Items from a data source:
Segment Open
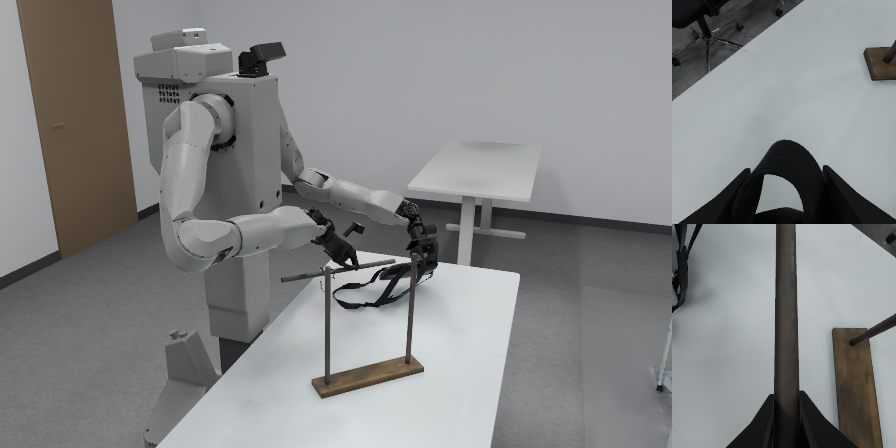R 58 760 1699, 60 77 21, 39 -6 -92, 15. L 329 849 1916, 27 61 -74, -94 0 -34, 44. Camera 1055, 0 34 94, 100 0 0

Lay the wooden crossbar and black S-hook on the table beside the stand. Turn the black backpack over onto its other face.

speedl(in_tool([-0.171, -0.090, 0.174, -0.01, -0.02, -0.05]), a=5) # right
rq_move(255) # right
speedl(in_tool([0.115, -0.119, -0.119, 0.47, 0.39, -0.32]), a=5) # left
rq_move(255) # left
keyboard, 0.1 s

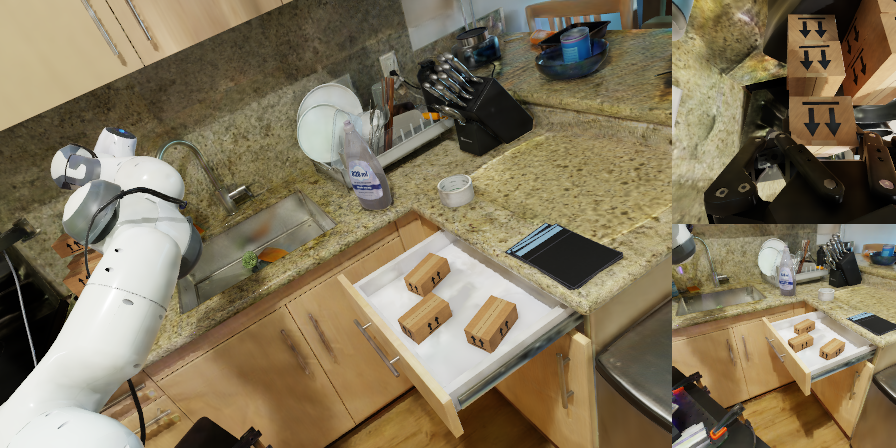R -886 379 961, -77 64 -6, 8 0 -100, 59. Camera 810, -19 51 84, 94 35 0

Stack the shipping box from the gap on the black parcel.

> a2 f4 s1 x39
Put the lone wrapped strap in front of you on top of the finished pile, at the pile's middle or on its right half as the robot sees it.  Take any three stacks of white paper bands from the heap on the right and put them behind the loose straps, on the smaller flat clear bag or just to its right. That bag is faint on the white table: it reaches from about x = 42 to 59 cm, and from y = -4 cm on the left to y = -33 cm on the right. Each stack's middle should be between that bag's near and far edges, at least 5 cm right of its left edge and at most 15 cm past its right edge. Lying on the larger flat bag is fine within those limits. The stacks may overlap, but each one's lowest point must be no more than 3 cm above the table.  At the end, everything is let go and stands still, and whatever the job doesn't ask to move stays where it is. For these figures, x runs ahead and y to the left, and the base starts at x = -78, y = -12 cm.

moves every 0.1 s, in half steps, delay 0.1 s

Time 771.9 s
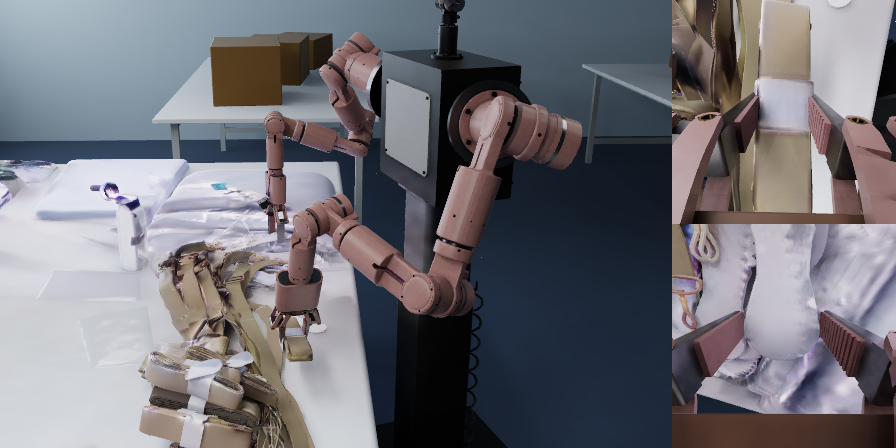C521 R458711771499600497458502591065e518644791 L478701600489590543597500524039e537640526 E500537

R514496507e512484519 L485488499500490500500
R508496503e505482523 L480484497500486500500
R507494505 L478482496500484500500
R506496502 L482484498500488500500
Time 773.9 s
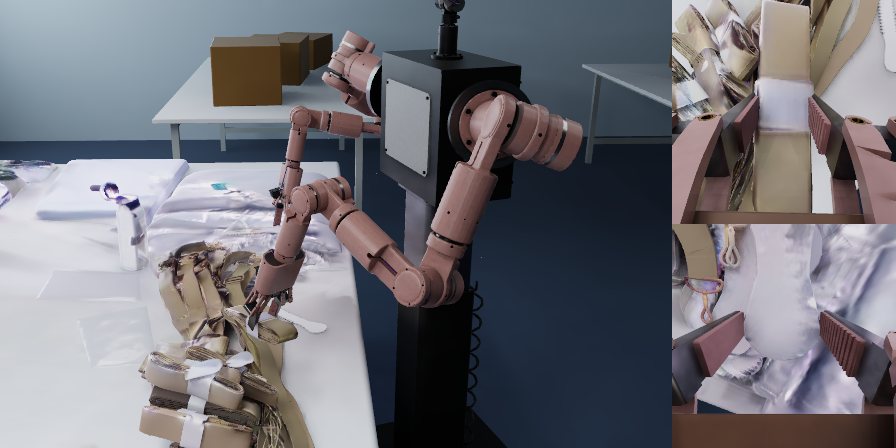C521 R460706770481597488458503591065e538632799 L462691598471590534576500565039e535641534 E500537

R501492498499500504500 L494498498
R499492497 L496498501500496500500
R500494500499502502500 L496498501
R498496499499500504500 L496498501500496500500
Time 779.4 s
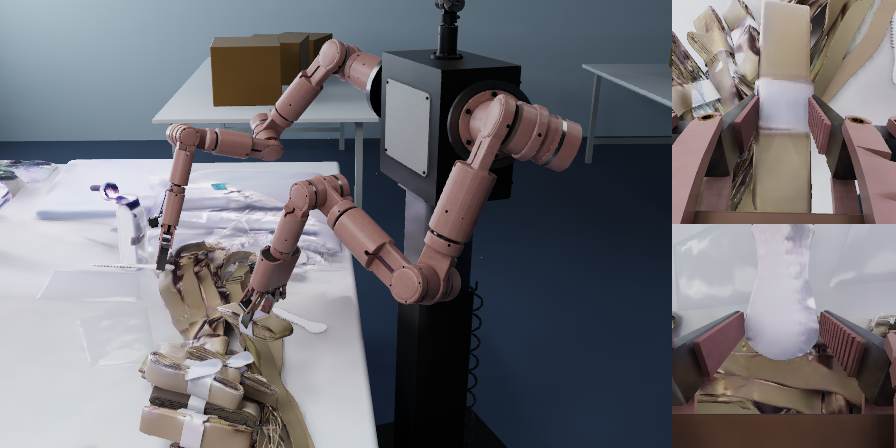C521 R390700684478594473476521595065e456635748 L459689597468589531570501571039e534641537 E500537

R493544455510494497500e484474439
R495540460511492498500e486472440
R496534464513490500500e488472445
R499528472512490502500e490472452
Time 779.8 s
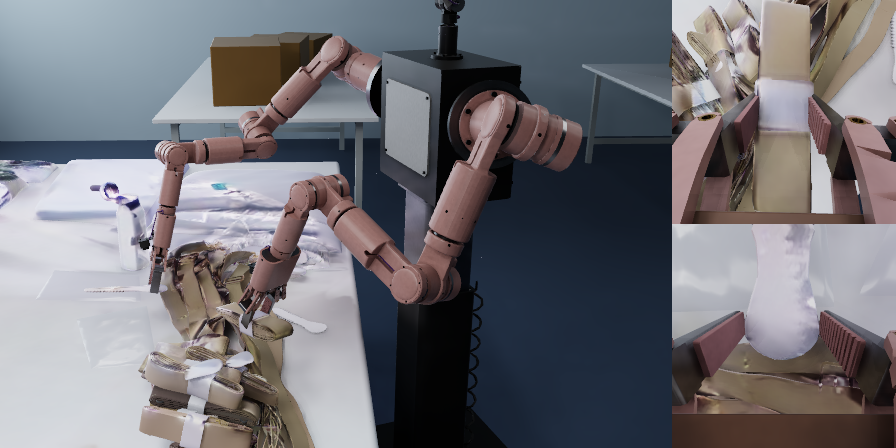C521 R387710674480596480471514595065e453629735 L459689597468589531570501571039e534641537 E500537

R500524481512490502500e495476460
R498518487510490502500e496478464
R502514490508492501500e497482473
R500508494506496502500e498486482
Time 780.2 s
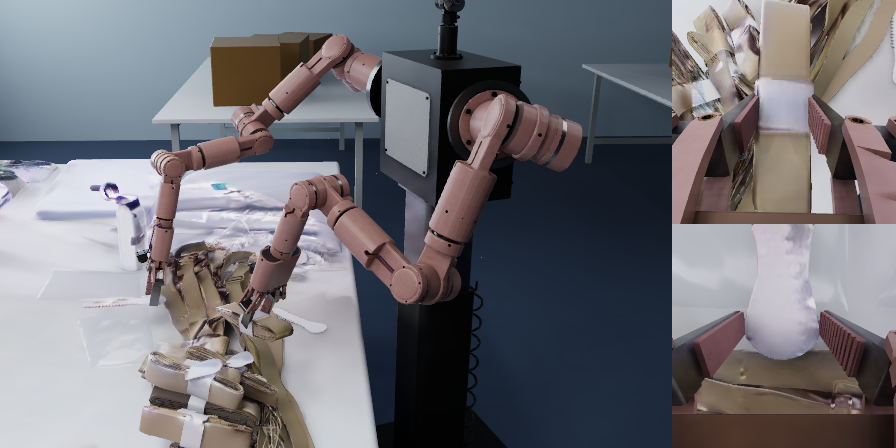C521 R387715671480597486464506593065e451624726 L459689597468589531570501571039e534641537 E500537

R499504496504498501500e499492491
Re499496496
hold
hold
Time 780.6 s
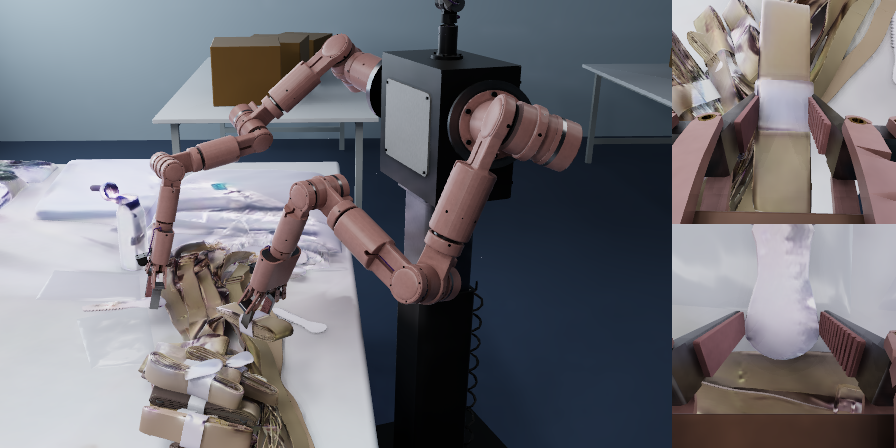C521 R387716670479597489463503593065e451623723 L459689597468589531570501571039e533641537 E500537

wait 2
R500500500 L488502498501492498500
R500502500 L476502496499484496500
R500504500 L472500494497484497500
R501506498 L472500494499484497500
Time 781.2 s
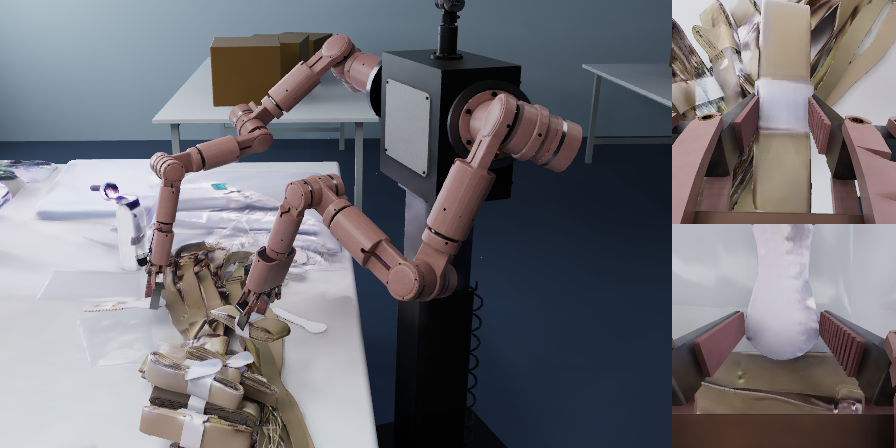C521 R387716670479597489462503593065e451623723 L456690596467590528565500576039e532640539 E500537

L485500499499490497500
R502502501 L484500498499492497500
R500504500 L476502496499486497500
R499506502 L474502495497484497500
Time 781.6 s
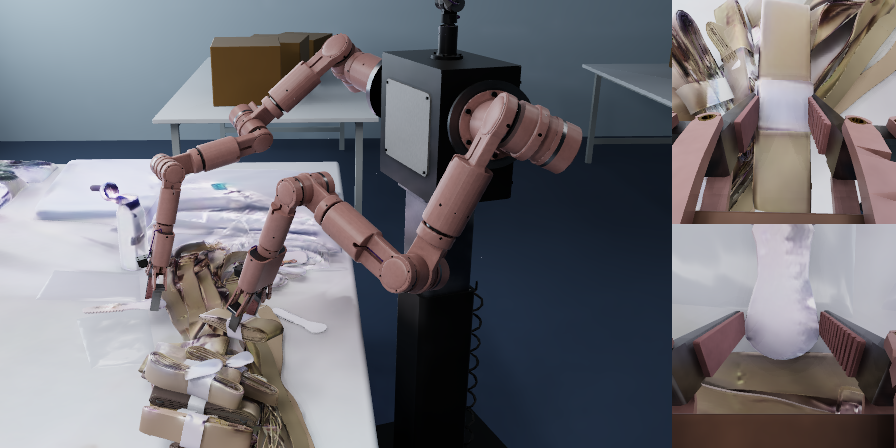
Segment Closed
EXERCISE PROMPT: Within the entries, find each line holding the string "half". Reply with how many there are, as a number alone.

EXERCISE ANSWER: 2